Marslen-Wilson (1987; 1989; 1990) conserve les hypothèses fondatrices de son premier modèle, à savoir les deux étapes successives de traitement, l'activation d'une cohorte initiale de candidats lexicaux et une sélection progressive du candidat correspondant à l'entrée acoustique perçue. A nouveau, le début des mots est considéré comme prédictible, puisque les mots qui les précédent sont supposés être reconnus.

A nouveau, la cohorte initiale contient les mots dont le ou les deux phonèmes correspondent aux segments entendus, à l'innovation près qu'un appariement entre le signal acoustique et l'entrée lexicale imparfait (dont le degré minimal est non spécifié) n'exclut pas obligatoirement le candidat de la cohorte. De tout ou rien, l'appariement devient donc progressif, puisque les mots composés de phonèmes initiaux proches du phonème-cible peuvent appartenir à la cohorte initiale (cf. Norris, 1994). Leur niveau d'activation est proportionnel à la proximité qu'ils entretiennent avec la séquence sonore.

Selon cette deuxième version, un mot est reconnu lorsque la différence d'activation entre la représentation de l'item-cible et celles des compétiteurs atteint un critère prédéterminé. Le nombre de compétiteurs activés peut donc avoir une influence sur le temps nécessaire à la reconnaissance d'un mot particulier. Ainsi, lorsque la cohorte initiale contient un ou plusieurs compétiteurs plus fréquents que le mot-cible, le temps nécessaire à sa reconnaissance sera plus important que celui nécessaire pour reconnaître un mot de même fréquence mais dont les compétiteurs sont moins fréquents (effet de compétition lexicale, Marslen-Wilson, 1990).

Le fait que la qualité de l'appariement entre le signal acoustique et l'entrée lexicale soit exprimée par un degré d'activation permet par ailleurs de rendre compte de l'effet de la fréquence de surface en reconnaissance auditive (Taft & Hambly, 1986). Plus un mot est fréquent, plus son niveau d'activation de base est élevé. Sa reconnaissance en est d'autant plus rapide.

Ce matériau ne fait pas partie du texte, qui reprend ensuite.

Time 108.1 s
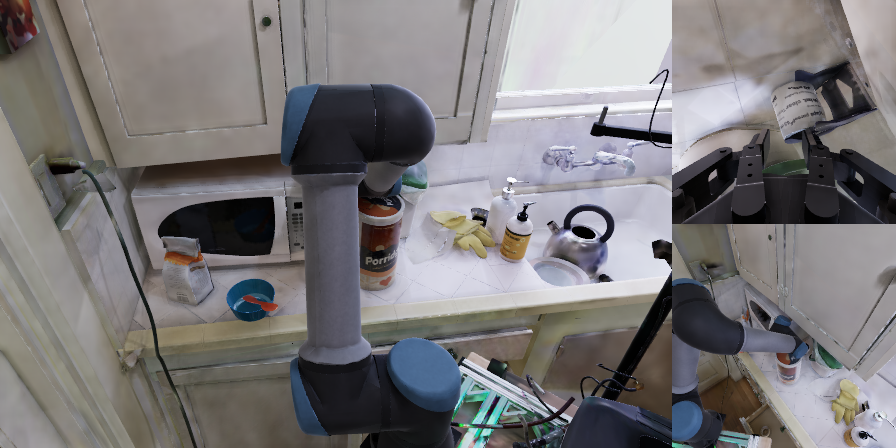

Le format des représentations lexicales diffère de la première à la deuxième version du modèle. Initialement codées sous un format phonémique, les entrées lexicales sont codées à l'aide de traits distinctifs (Warren & Marslen-Wilson, 1987). L'existence d'un niveau sub-

lexical intermédiaire devient inutile. Les traits distinctifs extraits du signal sonore sont directement appariés aux entrées du lexique mental.

Conclusion

Les modèles COHORT I et II ne sont que deux modèles parmi de nombreux autres permettant d'expliquer la reconnaissance des mots parlés (voir par exemple Klatt, 1980, 1989; McClelland & Elman, 1986, Norris, McQueen & Cutler, 2000). Nous n'en décrirons toutefois pas d'autres ici car la majorité des expériences de la littérature qui s'intéressent à la reconnaissance des mots parlés morphologiquement complexes basent leurs hypothèses et leurs interprétations sur les prédictions proposées par l'un ou l'autre modèles COHORT.